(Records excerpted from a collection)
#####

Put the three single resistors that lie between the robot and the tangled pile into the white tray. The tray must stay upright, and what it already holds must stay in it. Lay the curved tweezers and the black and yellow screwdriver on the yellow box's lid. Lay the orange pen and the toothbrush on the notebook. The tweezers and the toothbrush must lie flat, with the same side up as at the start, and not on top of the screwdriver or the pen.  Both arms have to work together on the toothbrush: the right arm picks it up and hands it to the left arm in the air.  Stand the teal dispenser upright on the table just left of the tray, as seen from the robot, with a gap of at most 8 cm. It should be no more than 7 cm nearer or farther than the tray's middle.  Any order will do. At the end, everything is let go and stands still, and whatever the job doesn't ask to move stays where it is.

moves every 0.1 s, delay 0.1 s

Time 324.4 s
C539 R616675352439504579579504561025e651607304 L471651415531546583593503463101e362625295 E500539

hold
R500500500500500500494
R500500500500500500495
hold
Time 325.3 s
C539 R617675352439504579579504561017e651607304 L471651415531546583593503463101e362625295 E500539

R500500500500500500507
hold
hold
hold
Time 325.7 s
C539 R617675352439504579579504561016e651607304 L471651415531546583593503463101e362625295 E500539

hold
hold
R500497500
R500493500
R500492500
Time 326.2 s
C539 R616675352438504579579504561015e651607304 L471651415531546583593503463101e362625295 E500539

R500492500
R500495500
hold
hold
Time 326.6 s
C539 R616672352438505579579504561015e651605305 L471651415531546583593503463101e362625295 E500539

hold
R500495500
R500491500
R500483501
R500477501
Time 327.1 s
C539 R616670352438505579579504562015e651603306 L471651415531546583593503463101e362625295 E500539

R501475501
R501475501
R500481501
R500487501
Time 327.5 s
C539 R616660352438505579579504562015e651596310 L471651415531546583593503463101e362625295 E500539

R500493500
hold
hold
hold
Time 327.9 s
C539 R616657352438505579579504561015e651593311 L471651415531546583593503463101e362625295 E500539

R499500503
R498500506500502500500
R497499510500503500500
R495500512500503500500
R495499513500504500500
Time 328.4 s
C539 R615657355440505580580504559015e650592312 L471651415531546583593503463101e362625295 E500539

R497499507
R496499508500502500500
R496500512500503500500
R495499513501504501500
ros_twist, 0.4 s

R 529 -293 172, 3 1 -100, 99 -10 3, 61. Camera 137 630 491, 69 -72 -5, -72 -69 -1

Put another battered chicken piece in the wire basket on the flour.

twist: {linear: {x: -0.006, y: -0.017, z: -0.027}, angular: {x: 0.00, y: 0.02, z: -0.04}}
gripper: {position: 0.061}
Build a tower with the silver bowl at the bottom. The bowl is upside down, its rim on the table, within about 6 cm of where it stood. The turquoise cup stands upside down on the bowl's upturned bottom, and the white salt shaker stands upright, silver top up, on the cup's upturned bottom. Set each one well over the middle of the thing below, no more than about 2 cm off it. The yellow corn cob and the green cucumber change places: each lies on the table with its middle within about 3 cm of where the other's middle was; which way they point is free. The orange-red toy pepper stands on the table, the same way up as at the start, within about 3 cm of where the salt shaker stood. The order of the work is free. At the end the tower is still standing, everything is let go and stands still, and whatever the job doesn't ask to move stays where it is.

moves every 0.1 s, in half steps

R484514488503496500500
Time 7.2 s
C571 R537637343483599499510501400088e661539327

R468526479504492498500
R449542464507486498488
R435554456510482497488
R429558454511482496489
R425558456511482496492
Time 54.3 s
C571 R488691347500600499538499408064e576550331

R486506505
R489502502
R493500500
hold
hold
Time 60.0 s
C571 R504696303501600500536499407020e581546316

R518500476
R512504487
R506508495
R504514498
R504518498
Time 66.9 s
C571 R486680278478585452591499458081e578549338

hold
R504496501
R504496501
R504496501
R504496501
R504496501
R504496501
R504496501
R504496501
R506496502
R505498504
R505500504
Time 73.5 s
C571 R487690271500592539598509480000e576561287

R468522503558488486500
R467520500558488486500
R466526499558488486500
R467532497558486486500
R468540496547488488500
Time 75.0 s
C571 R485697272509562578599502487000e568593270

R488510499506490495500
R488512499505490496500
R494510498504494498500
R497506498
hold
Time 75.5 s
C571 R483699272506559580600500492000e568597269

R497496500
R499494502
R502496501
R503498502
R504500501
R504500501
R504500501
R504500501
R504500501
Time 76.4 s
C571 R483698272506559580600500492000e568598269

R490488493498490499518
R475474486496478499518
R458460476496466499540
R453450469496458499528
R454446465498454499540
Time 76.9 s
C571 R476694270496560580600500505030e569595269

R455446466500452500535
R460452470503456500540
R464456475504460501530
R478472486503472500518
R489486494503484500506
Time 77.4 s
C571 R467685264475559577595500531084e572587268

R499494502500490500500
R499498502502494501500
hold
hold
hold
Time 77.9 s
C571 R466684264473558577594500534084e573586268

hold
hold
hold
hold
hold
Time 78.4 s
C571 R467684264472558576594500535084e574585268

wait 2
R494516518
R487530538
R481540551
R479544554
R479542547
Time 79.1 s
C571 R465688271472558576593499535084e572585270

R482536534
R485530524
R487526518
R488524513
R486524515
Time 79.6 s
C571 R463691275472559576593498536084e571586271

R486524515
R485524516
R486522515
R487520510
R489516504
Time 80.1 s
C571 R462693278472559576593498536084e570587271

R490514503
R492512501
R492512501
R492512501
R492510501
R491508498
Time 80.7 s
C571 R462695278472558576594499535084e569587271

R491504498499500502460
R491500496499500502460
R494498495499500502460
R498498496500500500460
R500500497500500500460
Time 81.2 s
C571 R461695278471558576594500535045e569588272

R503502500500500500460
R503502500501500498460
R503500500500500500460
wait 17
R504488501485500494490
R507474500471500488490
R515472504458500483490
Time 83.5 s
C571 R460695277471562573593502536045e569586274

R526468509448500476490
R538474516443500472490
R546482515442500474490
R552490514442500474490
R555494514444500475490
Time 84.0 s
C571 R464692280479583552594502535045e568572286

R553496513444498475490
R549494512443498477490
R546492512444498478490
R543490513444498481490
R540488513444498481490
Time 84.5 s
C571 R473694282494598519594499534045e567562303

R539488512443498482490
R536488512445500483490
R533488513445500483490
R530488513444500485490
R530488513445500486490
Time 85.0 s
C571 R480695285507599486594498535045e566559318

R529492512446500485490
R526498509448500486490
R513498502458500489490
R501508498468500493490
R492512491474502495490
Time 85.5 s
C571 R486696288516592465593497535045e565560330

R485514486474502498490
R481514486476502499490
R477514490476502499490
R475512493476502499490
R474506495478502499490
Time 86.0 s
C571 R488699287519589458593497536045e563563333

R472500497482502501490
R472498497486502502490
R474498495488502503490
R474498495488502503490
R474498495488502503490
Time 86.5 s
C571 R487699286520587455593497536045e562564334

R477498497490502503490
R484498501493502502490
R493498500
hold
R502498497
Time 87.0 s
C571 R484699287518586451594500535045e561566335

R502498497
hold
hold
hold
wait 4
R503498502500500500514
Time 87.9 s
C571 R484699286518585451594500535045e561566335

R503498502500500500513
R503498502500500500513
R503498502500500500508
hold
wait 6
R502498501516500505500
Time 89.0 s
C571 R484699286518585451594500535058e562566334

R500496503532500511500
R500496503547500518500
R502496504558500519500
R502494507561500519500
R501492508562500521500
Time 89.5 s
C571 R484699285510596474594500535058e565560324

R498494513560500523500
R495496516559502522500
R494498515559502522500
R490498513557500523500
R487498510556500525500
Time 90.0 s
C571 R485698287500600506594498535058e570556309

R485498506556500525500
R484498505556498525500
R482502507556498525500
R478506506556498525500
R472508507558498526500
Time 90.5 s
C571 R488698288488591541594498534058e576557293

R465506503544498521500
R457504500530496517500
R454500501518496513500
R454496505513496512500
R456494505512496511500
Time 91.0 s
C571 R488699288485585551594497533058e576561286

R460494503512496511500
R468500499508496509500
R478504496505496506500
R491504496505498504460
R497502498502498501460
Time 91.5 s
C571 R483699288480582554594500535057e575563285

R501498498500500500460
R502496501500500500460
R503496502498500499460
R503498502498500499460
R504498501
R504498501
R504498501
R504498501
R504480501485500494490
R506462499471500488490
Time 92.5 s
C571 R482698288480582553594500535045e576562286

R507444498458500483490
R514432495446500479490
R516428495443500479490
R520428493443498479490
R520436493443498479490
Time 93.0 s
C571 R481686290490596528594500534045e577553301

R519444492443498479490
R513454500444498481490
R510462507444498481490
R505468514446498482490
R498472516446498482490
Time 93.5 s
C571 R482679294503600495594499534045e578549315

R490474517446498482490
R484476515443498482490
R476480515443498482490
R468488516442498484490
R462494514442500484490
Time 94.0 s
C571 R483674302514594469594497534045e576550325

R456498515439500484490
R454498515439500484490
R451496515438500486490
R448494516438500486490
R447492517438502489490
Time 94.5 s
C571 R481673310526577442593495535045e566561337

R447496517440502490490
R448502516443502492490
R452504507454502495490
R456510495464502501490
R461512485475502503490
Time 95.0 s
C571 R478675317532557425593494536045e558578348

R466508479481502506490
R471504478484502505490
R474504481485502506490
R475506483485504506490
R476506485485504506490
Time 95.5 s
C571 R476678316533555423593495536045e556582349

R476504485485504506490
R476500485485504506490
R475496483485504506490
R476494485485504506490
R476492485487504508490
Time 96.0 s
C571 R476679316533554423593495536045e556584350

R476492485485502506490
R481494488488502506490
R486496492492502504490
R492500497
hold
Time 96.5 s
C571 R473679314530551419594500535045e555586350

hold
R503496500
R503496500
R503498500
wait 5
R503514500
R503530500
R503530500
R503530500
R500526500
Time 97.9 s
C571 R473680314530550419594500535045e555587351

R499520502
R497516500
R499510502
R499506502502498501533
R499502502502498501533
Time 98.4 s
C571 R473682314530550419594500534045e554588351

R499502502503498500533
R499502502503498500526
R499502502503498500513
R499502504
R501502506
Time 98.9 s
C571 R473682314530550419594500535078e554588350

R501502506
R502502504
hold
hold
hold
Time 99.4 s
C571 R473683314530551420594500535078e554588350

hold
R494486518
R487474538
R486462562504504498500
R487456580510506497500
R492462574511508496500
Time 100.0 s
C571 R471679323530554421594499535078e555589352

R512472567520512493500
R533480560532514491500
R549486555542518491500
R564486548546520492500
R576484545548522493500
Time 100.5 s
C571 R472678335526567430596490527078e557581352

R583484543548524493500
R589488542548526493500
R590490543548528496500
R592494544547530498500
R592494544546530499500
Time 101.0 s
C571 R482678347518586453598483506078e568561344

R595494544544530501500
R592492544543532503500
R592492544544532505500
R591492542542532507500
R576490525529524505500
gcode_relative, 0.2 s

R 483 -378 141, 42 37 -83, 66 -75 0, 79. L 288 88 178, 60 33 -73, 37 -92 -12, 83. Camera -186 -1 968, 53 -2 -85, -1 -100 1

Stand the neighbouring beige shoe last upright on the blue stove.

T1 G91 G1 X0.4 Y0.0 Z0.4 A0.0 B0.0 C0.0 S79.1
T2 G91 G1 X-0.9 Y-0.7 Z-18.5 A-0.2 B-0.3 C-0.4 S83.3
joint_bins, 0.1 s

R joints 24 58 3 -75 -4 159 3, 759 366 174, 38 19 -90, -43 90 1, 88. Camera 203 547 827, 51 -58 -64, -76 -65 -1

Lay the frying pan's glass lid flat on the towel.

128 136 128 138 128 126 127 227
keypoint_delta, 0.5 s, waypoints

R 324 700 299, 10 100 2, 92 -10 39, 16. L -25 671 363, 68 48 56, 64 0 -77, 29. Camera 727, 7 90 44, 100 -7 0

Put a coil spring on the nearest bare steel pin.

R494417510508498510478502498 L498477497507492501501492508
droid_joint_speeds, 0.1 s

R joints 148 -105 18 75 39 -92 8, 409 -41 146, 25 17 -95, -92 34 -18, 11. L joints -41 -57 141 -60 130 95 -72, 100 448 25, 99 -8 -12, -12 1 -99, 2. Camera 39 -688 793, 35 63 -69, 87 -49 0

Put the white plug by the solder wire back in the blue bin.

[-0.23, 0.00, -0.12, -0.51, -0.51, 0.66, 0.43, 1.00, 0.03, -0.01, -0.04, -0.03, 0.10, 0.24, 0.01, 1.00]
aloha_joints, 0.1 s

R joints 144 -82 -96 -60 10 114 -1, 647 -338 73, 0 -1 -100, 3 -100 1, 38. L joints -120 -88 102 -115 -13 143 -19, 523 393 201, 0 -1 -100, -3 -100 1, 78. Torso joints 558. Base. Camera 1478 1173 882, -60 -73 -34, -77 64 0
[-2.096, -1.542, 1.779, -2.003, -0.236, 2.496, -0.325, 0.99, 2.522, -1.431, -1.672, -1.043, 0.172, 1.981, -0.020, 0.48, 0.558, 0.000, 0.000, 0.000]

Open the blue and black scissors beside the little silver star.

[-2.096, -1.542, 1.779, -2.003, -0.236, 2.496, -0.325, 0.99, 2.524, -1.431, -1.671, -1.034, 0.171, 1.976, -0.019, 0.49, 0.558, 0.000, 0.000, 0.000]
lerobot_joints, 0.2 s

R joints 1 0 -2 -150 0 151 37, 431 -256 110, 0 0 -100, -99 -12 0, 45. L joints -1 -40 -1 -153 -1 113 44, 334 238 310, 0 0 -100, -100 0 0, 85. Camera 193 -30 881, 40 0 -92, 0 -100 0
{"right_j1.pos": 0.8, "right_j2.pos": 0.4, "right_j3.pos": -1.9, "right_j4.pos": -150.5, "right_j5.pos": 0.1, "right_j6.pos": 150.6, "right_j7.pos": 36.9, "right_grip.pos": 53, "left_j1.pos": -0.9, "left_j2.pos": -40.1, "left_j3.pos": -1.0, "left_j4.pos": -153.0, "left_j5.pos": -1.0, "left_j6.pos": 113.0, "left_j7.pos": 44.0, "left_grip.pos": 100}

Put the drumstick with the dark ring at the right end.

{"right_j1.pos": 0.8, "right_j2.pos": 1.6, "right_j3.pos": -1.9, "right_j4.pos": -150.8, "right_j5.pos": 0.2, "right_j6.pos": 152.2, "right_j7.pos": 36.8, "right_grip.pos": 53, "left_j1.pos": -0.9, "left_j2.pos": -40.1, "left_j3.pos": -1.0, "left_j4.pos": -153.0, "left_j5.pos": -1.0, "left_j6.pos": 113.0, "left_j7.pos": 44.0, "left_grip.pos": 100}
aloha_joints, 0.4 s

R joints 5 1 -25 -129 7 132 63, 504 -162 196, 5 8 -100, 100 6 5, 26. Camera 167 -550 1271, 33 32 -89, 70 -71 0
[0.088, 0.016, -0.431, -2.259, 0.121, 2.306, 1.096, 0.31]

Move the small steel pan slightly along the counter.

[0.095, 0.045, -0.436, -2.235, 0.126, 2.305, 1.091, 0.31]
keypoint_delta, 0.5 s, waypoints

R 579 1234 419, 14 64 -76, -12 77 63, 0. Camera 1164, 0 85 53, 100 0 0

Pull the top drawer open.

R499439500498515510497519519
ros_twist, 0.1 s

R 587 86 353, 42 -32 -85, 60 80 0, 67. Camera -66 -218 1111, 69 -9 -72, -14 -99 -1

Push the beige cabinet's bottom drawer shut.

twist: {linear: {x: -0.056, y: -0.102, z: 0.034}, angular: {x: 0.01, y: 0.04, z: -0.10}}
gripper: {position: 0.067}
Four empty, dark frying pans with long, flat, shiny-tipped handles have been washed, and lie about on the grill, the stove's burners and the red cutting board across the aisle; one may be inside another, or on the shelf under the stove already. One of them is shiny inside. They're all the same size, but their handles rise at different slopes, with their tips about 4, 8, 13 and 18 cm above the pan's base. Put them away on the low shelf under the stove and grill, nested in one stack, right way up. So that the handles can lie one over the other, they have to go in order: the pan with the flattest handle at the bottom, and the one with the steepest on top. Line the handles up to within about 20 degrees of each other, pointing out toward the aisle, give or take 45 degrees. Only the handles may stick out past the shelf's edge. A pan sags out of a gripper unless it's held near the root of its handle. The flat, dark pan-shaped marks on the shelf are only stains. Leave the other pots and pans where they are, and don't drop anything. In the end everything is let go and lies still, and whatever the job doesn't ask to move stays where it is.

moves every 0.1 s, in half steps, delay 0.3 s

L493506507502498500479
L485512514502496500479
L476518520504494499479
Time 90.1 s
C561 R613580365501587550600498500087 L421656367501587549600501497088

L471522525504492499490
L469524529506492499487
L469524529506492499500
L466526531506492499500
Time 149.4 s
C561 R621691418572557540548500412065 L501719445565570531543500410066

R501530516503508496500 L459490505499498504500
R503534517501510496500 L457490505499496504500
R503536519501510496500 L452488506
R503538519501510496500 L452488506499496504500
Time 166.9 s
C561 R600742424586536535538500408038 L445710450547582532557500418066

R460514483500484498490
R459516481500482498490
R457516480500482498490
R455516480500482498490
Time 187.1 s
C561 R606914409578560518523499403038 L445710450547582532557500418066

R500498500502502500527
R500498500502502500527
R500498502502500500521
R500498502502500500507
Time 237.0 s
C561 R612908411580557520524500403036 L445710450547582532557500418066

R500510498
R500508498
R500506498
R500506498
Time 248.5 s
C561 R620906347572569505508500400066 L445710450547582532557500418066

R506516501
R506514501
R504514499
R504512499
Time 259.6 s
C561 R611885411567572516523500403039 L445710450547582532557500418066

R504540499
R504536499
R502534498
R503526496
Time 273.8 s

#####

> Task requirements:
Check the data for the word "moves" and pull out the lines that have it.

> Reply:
moves every 0.1 s, delay 0.1 s
moves every 0.1 s, in half steps
moves every 0.1 s, in half steps, delay 0.3 s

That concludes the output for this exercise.